Many of you may know that the scientific book publisher Springer has released a large collection of their books to help teachers and learners. In the announcement they even included a complete Excel spreadsheet containing a bunch of the books' metadata, including the links to the respective pages for each freely downloadable books. And it turns out, while the provided urls themselves don't link to the download pages/files, there's an easy rule to transform the DOI addresses into the file pages. So after identifying this pattern/rule, I wrote some Mathematica to scrap the list and download each book.

I've divided the program into two different types, scraping all the books or choosing only the subjects you want (e.g. Physics and Astronomy, and Mathematics). Though to start things, we first pick out the relevant data from the book data.

Book Data

Once this code is run, you'll be prompted with two sequential file explorer dialogs. The first is to identify the book data CSV, and the second is to specify which directory to place the folder that will contain all the books (e.g. [chosen directory]\Springer_Books). The code automatically creates subdirectories for the different subjects and puts the books in the right one.

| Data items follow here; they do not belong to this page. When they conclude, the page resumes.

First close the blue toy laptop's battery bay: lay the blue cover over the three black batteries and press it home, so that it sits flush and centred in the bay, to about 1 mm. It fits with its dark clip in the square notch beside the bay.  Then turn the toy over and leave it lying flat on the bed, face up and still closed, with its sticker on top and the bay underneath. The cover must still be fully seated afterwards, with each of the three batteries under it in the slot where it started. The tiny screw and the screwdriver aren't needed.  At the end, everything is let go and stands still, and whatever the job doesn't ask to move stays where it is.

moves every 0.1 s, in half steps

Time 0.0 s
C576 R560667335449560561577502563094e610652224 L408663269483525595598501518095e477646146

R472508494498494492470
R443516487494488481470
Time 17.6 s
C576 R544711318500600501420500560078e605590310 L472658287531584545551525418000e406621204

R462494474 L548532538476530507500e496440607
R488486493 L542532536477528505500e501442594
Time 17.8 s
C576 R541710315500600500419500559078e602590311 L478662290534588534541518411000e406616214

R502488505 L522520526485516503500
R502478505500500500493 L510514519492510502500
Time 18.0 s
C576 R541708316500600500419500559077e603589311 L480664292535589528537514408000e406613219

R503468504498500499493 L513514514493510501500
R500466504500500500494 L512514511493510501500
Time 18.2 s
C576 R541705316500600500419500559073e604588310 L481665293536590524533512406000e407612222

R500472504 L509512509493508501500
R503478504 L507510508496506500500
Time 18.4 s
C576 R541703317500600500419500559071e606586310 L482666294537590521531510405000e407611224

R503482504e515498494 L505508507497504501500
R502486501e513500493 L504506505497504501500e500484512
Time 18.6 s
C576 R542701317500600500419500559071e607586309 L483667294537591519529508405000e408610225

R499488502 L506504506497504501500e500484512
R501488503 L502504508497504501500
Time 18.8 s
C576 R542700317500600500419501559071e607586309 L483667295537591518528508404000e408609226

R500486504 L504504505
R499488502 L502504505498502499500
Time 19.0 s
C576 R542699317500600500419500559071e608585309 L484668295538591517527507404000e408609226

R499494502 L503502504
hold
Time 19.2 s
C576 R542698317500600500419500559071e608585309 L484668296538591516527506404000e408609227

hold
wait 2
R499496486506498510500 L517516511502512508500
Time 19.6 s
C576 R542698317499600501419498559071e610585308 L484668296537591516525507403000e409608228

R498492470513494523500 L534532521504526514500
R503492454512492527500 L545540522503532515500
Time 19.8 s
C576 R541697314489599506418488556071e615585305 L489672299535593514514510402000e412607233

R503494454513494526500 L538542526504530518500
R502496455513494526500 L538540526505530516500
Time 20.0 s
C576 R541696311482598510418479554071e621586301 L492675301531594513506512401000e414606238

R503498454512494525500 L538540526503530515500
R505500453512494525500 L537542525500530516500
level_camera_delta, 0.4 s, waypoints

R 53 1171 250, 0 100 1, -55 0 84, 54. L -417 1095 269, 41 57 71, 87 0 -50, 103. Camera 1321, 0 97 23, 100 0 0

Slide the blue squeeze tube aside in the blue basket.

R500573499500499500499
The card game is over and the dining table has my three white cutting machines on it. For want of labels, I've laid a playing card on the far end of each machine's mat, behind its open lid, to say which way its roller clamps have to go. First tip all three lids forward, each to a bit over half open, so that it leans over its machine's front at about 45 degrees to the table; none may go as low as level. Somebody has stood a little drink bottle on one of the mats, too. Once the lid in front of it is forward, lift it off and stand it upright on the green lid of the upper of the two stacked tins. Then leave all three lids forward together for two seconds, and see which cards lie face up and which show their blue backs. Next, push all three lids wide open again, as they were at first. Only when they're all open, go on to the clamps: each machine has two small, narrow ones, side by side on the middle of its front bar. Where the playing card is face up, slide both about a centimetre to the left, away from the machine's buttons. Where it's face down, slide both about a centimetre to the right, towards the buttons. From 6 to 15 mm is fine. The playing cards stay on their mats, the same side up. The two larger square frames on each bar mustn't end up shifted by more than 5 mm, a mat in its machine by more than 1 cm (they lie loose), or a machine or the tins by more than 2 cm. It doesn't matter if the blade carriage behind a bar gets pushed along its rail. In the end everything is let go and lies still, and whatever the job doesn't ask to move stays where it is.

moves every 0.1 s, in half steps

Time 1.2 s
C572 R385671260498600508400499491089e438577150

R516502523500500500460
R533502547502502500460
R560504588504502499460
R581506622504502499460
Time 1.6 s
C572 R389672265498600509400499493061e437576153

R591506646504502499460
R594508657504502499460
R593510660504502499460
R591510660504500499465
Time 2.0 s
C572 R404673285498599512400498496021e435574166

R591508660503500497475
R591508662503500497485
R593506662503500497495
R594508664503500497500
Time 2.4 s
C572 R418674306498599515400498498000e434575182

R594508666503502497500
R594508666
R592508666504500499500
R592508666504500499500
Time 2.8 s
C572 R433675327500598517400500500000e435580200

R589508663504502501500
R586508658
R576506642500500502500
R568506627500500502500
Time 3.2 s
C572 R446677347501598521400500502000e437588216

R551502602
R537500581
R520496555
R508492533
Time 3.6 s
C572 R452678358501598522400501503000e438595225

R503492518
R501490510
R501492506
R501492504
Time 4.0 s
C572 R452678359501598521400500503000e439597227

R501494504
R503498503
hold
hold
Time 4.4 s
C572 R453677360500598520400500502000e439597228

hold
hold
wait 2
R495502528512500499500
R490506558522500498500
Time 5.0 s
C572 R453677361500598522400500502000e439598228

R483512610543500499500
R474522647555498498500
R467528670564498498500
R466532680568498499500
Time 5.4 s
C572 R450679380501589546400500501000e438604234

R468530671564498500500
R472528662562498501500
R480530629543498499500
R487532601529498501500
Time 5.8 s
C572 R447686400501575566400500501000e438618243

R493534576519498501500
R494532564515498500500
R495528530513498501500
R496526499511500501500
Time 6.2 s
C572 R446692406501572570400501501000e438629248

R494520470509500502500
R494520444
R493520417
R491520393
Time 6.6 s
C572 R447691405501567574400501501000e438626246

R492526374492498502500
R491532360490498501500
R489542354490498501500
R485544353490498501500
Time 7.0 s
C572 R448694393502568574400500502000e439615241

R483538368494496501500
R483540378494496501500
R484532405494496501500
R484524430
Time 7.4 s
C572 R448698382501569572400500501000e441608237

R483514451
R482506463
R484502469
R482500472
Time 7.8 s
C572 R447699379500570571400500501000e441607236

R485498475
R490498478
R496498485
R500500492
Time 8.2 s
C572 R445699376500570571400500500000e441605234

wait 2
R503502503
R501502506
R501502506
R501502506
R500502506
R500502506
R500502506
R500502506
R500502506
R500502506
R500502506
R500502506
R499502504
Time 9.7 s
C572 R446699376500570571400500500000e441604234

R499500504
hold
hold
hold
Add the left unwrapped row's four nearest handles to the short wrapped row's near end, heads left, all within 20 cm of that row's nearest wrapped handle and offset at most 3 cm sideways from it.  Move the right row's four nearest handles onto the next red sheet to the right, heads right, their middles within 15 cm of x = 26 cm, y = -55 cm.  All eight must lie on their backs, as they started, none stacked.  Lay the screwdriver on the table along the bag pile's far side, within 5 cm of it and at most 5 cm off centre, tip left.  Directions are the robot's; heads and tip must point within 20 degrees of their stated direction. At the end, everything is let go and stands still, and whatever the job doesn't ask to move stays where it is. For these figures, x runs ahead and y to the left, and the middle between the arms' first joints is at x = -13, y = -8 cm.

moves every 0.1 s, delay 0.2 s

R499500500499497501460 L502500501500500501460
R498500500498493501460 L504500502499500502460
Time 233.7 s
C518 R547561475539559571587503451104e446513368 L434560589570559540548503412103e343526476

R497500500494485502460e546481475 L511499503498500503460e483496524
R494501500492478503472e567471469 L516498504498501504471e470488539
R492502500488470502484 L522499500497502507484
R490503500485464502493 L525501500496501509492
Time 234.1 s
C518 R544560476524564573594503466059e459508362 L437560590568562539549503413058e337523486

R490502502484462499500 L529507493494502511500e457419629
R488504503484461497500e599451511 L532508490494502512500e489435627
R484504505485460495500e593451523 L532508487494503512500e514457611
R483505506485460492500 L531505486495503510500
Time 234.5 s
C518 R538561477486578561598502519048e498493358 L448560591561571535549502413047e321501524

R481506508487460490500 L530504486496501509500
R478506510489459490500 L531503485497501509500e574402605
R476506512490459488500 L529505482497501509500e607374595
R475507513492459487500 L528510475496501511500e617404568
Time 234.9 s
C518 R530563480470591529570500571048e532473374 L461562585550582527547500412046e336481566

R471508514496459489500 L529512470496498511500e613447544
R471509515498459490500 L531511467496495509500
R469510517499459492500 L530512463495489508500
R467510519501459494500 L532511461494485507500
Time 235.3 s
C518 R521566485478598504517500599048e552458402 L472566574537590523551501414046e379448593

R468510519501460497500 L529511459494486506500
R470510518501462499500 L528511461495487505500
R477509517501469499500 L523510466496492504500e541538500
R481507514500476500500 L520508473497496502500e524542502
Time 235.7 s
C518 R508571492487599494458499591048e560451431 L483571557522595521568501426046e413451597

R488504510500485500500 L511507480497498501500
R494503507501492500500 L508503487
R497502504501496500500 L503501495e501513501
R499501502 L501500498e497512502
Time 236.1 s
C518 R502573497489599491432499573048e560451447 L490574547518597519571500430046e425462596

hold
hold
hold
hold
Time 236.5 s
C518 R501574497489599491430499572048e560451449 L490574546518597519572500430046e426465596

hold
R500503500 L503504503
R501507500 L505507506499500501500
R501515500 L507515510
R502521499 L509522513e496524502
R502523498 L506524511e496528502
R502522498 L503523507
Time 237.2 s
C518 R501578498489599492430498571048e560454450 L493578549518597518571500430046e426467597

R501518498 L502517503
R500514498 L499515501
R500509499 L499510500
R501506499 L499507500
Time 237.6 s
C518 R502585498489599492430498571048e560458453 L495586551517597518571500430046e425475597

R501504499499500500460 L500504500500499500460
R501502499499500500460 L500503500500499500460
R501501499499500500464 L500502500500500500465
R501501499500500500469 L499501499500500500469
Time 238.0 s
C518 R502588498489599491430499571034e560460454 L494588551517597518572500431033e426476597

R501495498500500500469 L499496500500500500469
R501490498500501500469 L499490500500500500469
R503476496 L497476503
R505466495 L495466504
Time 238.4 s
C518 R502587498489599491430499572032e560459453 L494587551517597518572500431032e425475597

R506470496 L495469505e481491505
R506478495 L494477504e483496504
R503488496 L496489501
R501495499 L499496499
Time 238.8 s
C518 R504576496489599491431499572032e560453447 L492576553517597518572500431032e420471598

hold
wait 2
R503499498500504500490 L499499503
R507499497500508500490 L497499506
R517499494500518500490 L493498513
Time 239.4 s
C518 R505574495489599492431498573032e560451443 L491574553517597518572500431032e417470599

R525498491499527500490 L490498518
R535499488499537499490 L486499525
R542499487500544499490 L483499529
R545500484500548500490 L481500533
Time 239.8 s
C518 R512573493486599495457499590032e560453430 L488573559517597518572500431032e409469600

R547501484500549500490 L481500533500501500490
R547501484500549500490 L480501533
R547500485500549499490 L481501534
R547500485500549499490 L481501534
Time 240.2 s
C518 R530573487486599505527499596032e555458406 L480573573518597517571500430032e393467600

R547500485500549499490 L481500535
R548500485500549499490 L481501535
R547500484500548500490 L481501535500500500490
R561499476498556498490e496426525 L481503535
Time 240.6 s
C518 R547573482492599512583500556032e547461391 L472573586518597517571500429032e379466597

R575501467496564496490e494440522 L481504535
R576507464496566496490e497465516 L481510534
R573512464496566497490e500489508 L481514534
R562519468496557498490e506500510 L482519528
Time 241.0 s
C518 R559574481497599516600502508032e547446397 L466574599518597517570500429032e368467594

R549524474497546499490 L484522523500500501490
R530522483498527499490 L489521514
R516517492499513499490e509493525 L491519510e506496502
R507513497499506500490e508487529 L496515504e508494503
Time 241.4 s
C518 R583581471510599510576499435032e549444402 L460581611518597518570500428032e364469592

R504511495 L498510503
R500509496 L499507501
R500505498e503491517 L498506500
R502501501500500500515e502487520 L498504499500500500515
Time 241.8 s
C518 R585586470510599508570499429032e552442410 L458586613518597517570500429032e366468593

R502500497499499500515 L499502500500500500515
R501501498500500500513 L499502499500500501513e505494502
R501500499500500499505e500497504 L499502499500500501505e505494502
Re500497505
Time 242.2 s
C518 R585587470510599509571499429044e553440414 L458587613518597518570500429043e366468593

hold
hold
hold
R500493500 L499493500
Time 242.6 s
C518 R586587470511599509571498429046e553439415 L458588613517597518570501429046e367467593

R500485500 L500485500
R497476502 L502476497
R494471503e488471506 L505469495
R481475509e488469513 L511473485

books = Import[SystemDialogInput["FileOpen", WindowTitle -> "FIND THE BOOK DATA SHEET"]];;(*Opens a file explorer so you can more easily pick the book data CSV*)

subjectsColumn = Position[books[[1]], "English Package Name"][[1, 1]];
subjects = books[[2 ;;, subjectsColumn]]; (*Picks out the subjects column of the book data*)

urls = StringReplace[#, "http://doi.org" -> "https://link.springer.com/content/pdf"] & /@ books[[2 ;;, Position[books[[1]], "DOI URL"][[1, 1]]]]; (*Picks out and transforms the DOI urls of the book webpages into the urls of the downloadable files*)

titles = StringReplace[#, {":" -> ",", "/" -> " and "}] & /@ books[[2 ;;, 1]]; (*Picks out the titles column of the book data. NOTE: Some titles have a : in them, and Windows doesn't like those, so they have to first be edited into a friendly file name (e.g. ":" -> "-").*)

authors = With[
  {
    authorColumn = Position[books[[1]], "Author"][[1, 1]],
    getLastNamesList = (StringSplit[StringSplit[#, ", "]][[;; , -1]] &),
    lastNamesListToString = (StringJoin @@ If[Length@# > 1, Riffle[#, "; "], #] &),
    fixNames = (FromCharacterCode[ToCharacterCode@#, "UTF8"] &) (*You could also use ImportString[#,"Text"]&, but the implemented method is much faster.*)
  },
  fixNames@*lastNamesListToString@*getLastNamesList /@ books[[2 ;;, authorColumn]]
];

years = ToString /@ books[[2 ;;, 5]];

(*Creating the subject directories*)
bookDir = FileNameJoin@{SystemDialogInput["Directory", WindowTitle -> "WHERE TO SAVE ALL THE BOOKS"], "Springer_Books"}; (*This opens a file explorer to choose a directory in which to put the folder that will contain all the books*)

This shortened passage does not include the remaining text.